Peru Mammals Database:

  • 575 mammal species

  • Binomial nomenclature only (no infraspecific taxa)

  • Includes 6 undescribed species ("sp." cases)

  • Fields: genus, species, scientific_name, common_name, family, order, endemic

Usage

validate_peru_mammals(splist, quiet = TRUE)

Arguments

splist

A character vector containing the species names to be matched. Names can be in any format (uppercase, lowercase, with underscores, etc.). Duplicate names are preserved in the output.

quiet

Logical, default TRUE. If FALSE, prints informative messages about the matching progress.

Value

A tibble with the following columns:

sorter

Integer. Original position in input vector

Orig.Name

Character. Original input name (standardized)

Matched.Name

Character. Matched name from database or "—"

Match.Level

Character. Quality of match ("Exact rank", "No match", etc.)

matched

Logical. Whether a match was found

Rank

Integer. Input taxonomic rank (1 or 2)

Matched.Rank

Integer. Matched taxonomic rank (1 or 2)

Comp.Rank

Logical. Whether ranks match exactly

valid_rank

Logical. Whether match is valid at correct rank

Orig.Genus

Character. Input genus (uppercase)

Orig.Species

Character. Input species (uppercase)

Author

Character. Taxonomic authority if provided

Matched.Genus

Character. Matched genus (uppercase)

Matched.Species

Character. Matched species (uppercase)

genus_dist

Integer. Edit distance for genus (0=exact, >0=fuzzy, NA=no match)

species_dist

Integer. Edit distance for species (0=exact, >0=fuzzy, NA=no match or genus-only)

scientific_name

Character. Scientific name from peru_mammals

common_name

Character. Common name in Spanish

family

Character. Family

order

Character. Order

endemic

Logical. Endemic to Peru?

Attributes: The output includes metadata accessible via attr():

  • target_database: "peru_mammals"

  • matching_date: Date of matching

  • n_input: Number of input names

  • n_matched: Number of successful matches

  • match_rate: Percentage of successful matches

  • n_fuzzy_genus: Number of fuzzy genus matches

  • n_fuzzy_species: Number of fuzzy species matches

  • ambiguous_genera: Ambiguous genus matches (if any)

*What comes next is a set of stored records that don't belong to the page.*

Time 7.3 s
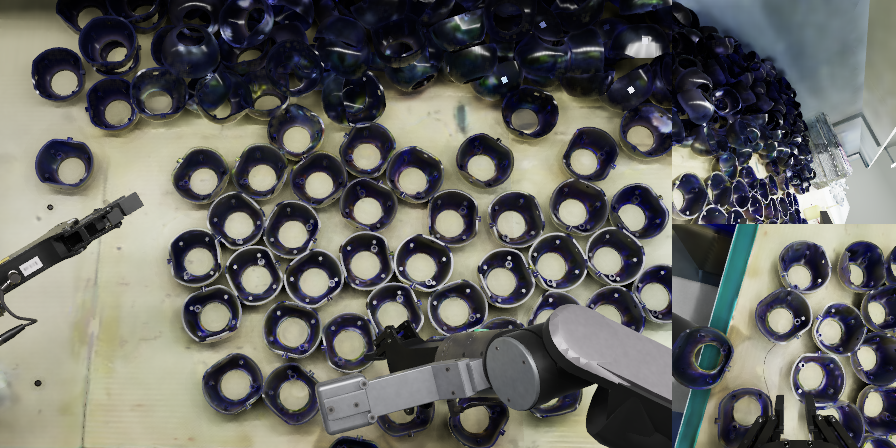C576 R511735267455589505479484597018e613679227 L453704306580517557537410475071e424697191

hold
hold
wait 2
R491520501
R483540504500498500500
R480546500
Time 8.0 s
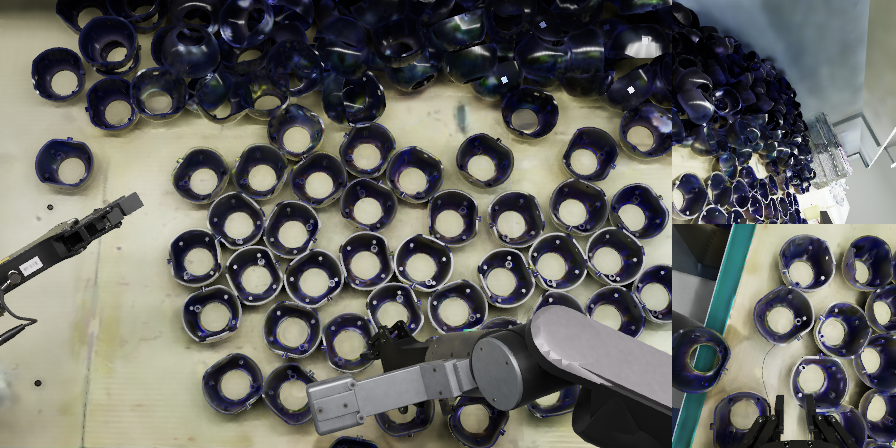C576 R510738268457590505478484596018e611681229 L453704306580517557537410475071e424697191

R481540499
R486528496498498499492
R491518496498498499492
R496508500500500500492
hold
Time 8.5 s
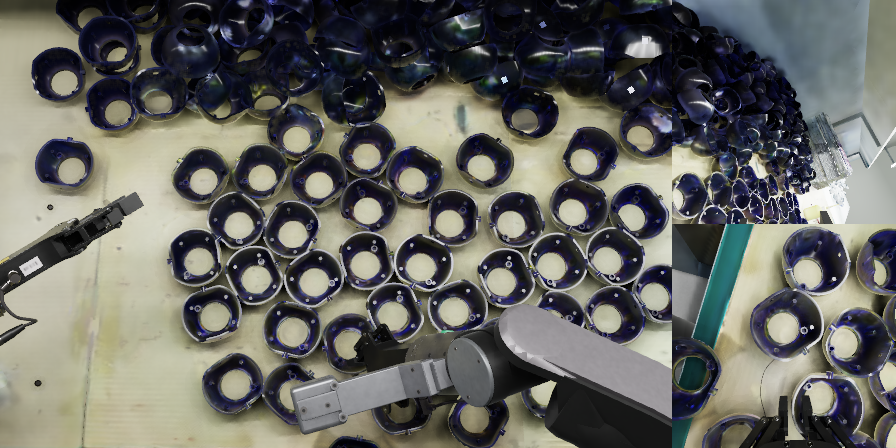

  • ambiguous_species: Ambiguous species matches (if any)

Details

Matching Strategy: The function implements a hierarchical matching pipeline:

  1. Node 1 - Direct Match: Exact matching of binomial names (genus + species)

  2. Node 2 - Genus Match: Exact matching at genus level

  3. Node 3 - Fuzzy Genus: Fuzzy matching for genus with typos (max distance = 1)

  4. Node 4 - Fuzzy Species: Fuzzy matching for species within matched genus

Special Cases:

  • Handles "sp." cases: "Akodon sp. Ancash", "Oligoryzomys sp. B", etc.

  • Case-insensitive matching

  • Removes common qualifiers (CF., AFF.)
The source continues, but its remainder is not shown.